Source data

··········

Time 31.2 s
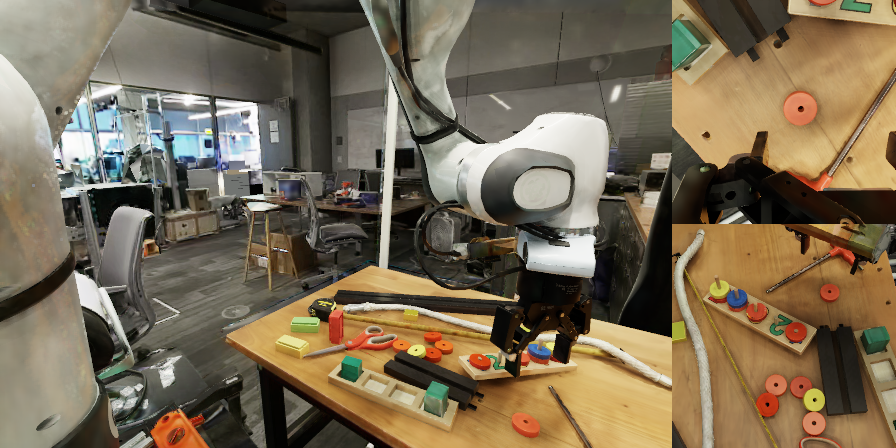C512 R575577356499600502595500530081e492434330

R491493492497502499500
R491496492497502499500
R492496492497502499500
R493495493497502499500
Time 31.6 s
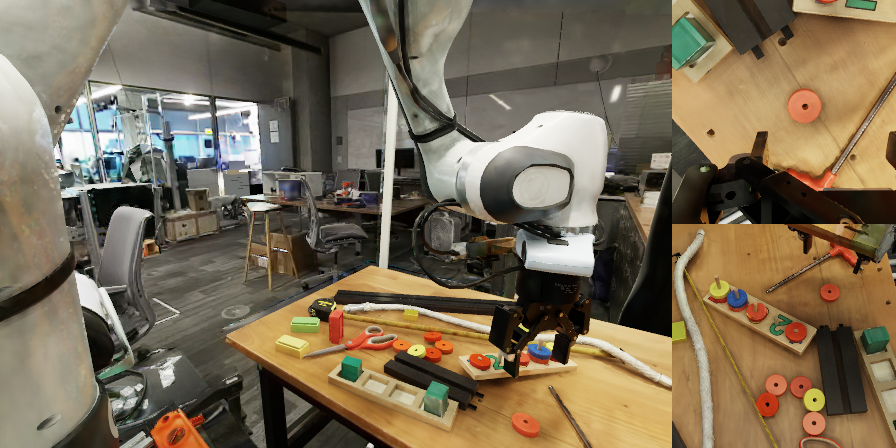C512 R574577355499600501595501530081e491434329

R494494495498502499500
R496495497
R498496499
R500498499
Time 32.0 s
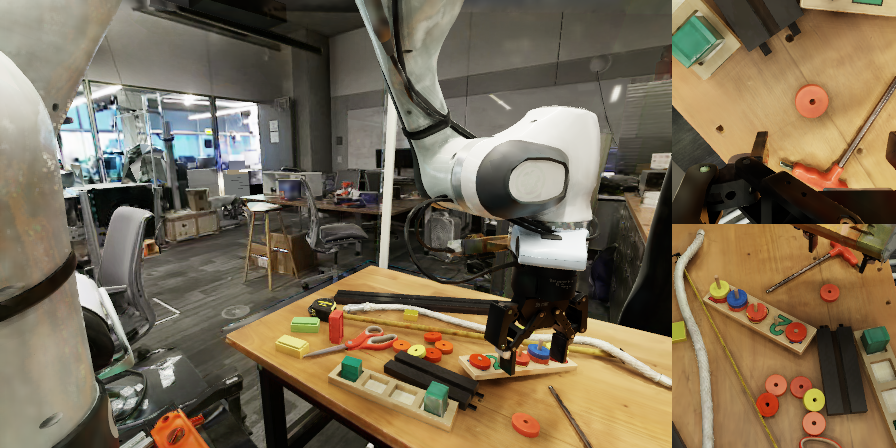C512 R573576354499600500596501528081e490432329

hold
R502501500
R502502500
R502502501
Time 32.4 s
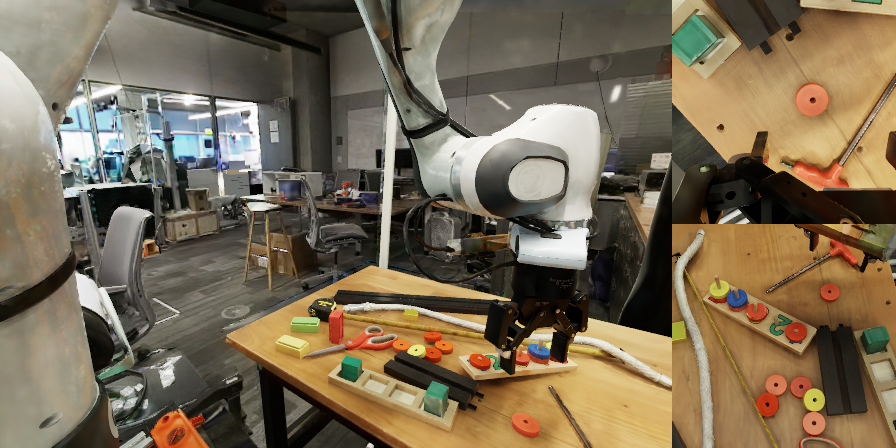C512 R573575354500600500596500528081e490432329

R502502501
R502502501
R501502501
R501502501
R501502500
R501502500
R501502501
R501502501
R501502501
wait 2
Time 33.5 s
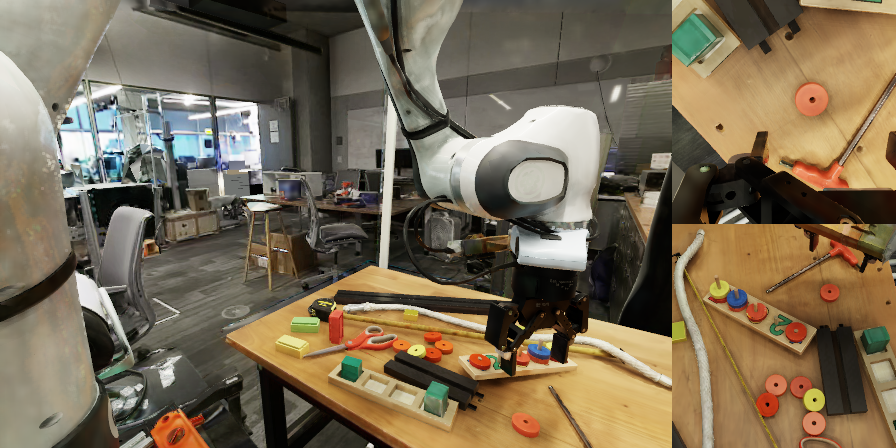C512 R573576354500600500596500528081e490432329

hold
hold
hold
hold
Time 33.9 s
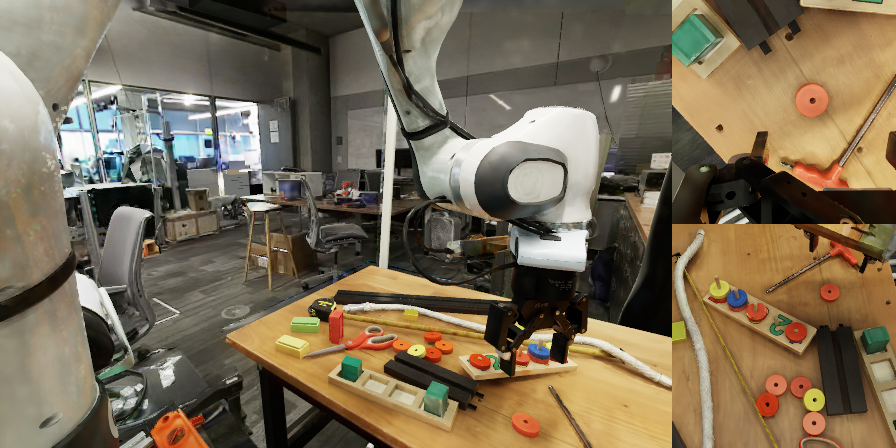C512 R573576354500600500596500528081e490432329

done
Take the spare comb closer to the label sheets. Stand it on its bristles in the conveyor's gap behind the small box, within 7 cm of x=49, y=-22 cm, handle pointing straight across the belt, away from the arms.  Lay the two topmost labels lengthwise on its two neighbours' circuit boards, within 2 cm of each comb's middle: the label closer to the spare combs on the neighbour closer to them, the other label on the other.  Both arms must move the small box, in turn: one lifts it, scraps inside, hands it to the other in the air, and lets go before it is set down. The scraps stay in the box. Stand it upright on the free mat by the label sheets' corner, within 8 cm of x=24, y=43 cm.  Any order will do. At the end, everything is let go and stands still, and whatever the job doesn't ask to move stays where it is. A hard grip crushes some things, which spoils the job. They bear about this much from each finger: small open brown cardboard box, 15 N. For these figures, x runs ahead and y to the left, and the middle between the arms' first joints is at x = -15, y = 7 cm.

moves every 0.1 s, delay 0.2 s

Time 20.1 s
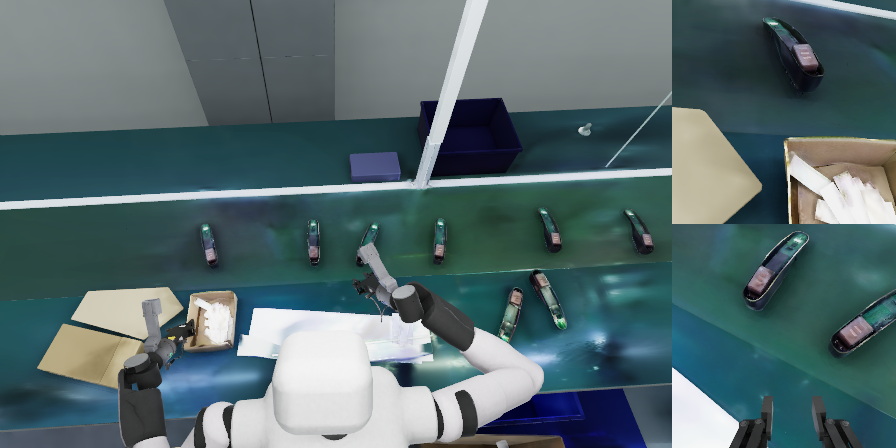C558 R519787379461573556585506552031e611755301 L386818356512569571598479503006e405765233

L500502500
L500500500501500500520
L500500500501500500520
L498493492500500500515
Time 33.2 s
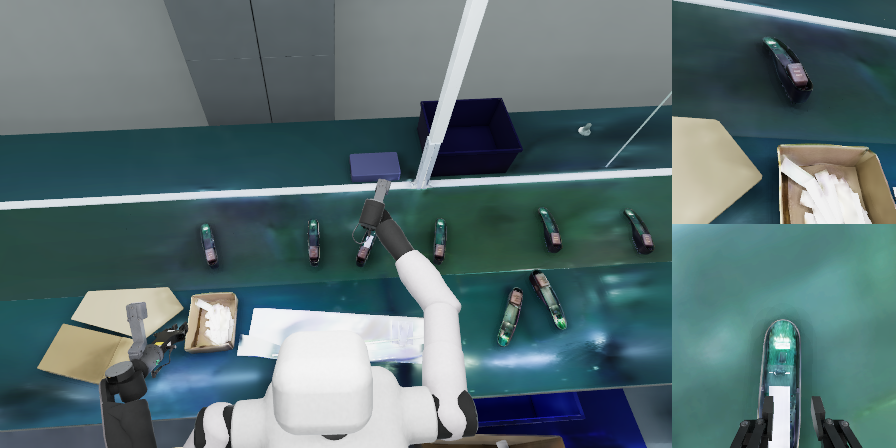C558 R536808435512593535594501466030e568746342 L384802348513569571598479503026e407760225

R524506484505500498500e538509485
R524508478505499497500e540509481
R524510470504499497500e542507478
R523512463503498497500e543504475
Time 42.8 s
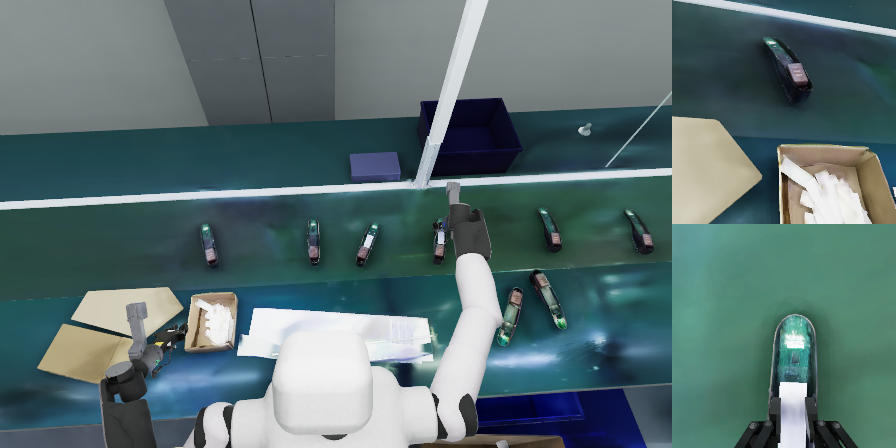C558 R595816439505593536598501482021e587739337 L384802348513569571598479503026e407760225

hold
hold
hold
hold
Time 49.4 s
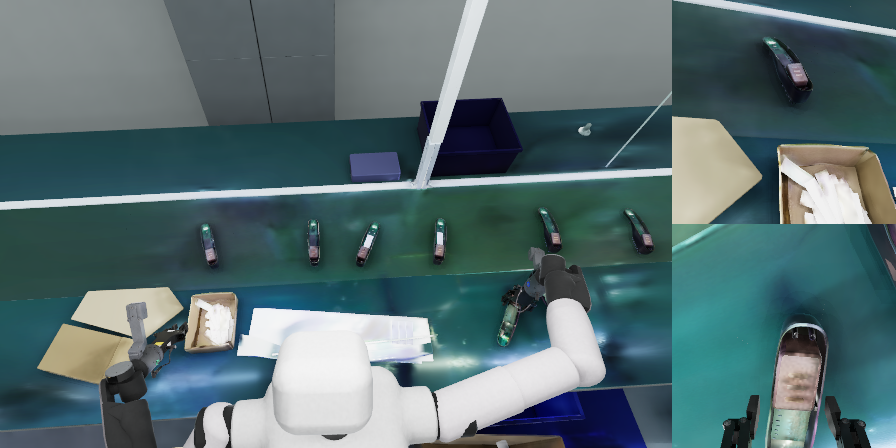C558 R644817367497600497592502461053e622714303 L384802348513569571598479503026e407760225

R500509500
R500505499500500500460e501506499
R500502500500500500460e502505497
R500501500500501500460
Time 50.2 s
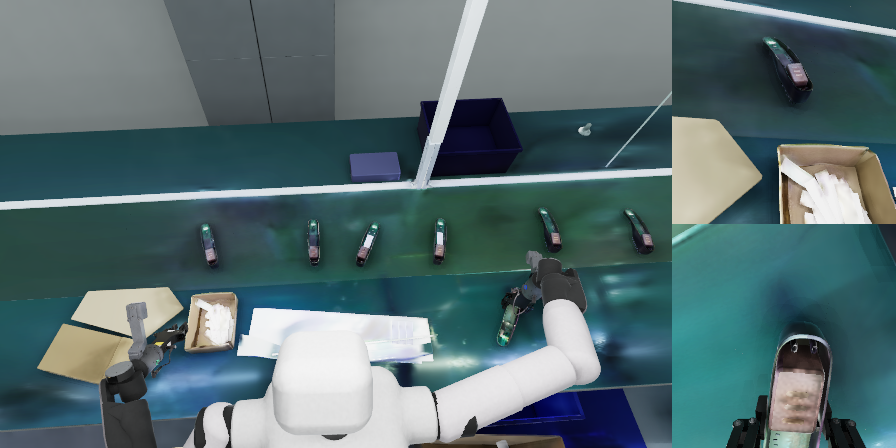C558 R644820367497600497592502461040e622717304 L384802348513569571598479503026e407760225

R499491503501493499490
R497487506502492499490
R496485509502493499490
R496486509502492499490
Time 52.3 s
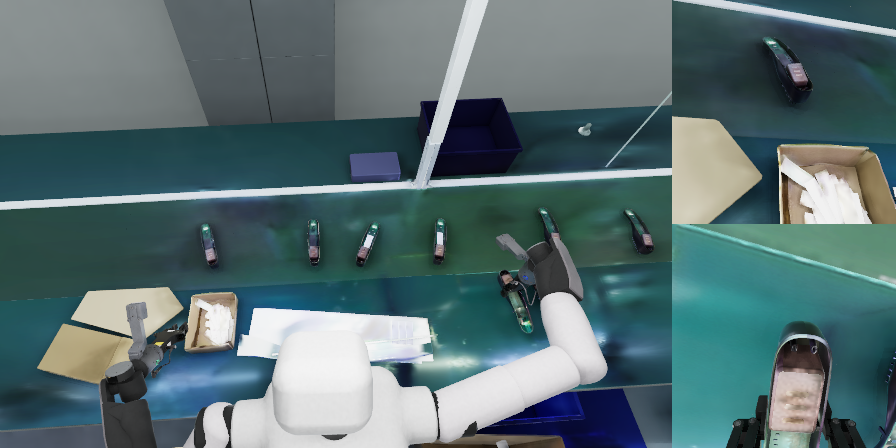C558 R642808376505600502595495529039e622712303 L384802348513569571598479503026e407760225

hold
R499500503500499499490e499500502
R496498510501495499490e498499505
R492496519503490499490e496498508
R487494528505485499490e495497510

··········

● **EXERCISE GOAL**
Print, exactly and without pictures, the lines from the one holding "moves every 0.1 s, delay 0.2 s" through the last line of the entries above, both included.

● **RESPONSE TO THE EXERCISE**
moves every 0.1 s, delay 0.2 s

Time 20.1 s
C558 R519787379461573556585506552031e611755301 L386818356512569571598479503006e405765233

L500502500
L500500500501500500520
L500500500501500500520
L498493492500500500515
Time 33.2 s
C558 R536808435512593535594501466030e568746342 L384802348513569571598479503026e407760225

R524506484505500498500e538509485
R524508478505499497500e540509481
R524510470504499497500e542507478
R523512463503498497500e543504475
Time 42.8 s
C558 R595816439505593536598501482021e587739337 L384802348513569571598479503026e407760225

hold
hold
hold
hold
Time 49.4 s
C558 R644817367497600497592502461053e622714303 L384802348513569571598479503026e407760225

R500509500
R500505499500500500460e501506499
R500502500500500500460e502505497
R500501500500501500460
Time 50.2 s
C558 R644820367497600497592502461040e622717304 L384802348513569571598479503026e407760225

R499491503501493499490
R497487506502492499490
R496485509502493499490
R496486509502492499490
Time 52.3 s
C558 R642808376505600502595495529039e622712303 L384802348513569571598479503026e407760225

hold
R499500503500499499490e499500502
R496498510501495499490e498499505
R492496519503490499490e496498508
R487494528505485499490e495497510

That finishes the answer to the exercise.